Frieda’s Solution

Lee Grossman

            Frieda was stumped.  All of her plans had come to grief, and her new baby brother was still chirping and slurping away.  She had figured that by now her parents would have gotten bored with him; Lord knows he didn’t add much to the dinner table conversation.  But they still seemed besotted with him.  She had told them plainly to send him back to the hospital, and her mother had smiled absently, saying “you don’t mean that,” and then said to the baby, “Your sister loves you, Albert.” She had clenched her fists, closed her eyes and wished hard, but when she opened her eyes again he was still there.  Her best sulking and whining got her nowhere.  On one occasion when he started to cry, she had thoughtfully covered his head with blankets and sweaters, one after another, until her mother looked up and dug him out, giving Frieda a look that didn’t convey the approval she’d expected.

Her parents were a mystery.  She was seriously beginning to doubt their steadfast allegiance to her.  She would have to figure out something, and soon.  That baby had to go.

            She lay upside down on her beanbag chair, her head on the floor.  She sucked the middle two fingers on her left hand as she thought about Albert. Why does he even have a name, she wondered.  He’s not even a person.  She had a stuffed duck, called Ducky, which wasn’t exactly a name, and Ducky had more personality than that baby.  Ducky could at least squeak on demand.  All that baby could do was suck and poo and cry, and not even when asked.  And he already had a penis, and she hadn’t even gotten hers yet.  Something was seriously amiss.

Her parents seemed to have gone over the edge.  Usually cheerful people, now they were grumpy like you wouldn’t believe.  Make a little noise and Mommy yells and Daddy scoops Frieda up and takes her into another room.  On the plus side, she did seem to get more alone time with her father, now that her mother was so taken up with Albert. Those were often sweet moments with Daddy, who would read the hippo book to her or make cakes out of blocks with her.  Sometimes he took her to the park without them tagging along.  Sometimes even ice cream was involved.  At those times, it occurred to Frieda that there might be a Plan B:  if she couldn’t get rid of that baby, she could hang out with Daddy, since Mommy was otherwise occupied. 
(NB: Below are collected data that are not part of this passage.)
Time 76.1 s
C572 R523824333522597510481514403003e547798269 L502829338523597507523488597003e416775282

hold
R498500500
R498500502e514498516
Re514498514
She twisted sideways in her chair.  She sucked rhythmically as she thought back to her childhood, when she had Mommy’s warm skin and bread smells and milk taste, when she and Mommy melted into each other in a sleepy place.  And now that baby was stealing everything.  She had given much of it up long before Albert’s arrival, and she had been proud of all she could do on her own.  But seeing him lying voluptuously on Mommy reminded her of all she had lost.

The fingers came out of her mouth and tangled themselves in her hair as she got up and started kicking a giant Lego around the floor.  What could she do?  She was at the end of her resources.  For all her thoughts of dumping Albert in the trash, she hadn’t gotten anywhere.  She would have to bide her time.  She would watch and wait for inspiration. 

She picked up Ducky by one foot and dragged him along the floor.  She trudged into the room where Mommy was cooing at Albert as she changed him. Frieda stood there silently, leaning against the door jamb, her fingers back in her mouth, her thumb stroking her cheek.  Then Mommy turned and said, “Let me show you how to do this.”  She came closer and Mommy took her hands and guided them to the corners of the diaper she was putting on Albert, and all four hands folded and fastened.

 Frieda was surprised to find that she kind of liked what was happening. She liked the touching and being touched at the same time.  Still, she was wary. Was it a trick?

She pulled up here shirt and rubbed her tummy as a germ of a plan started to form in her mind.  She began to watch what her mother did with the baby from a new perspective.  Okay, Frieda couldn’t nurse him – no breasts, as well as no penis; whose great idea was that?  But the other things Mommy did looked pretty straightforward.  She started getting involved with Albert.  She started hugging him a lot, and not always too hard. She helped tuck him in at night, and kissed him on the head. She learned how to hold him while sitting on her mother’s lap, and when the time came, how to give him a bottle.  She helped push the stroller. And she smiled a crooked smile. 

I can do this, she thought.  Albert will be my baby, and Daddy will see who’s the better Mommy.  And then things are going to be plenty different around here.

Lee Grossman is a photographer and psychoanalyst in Berkeley, California.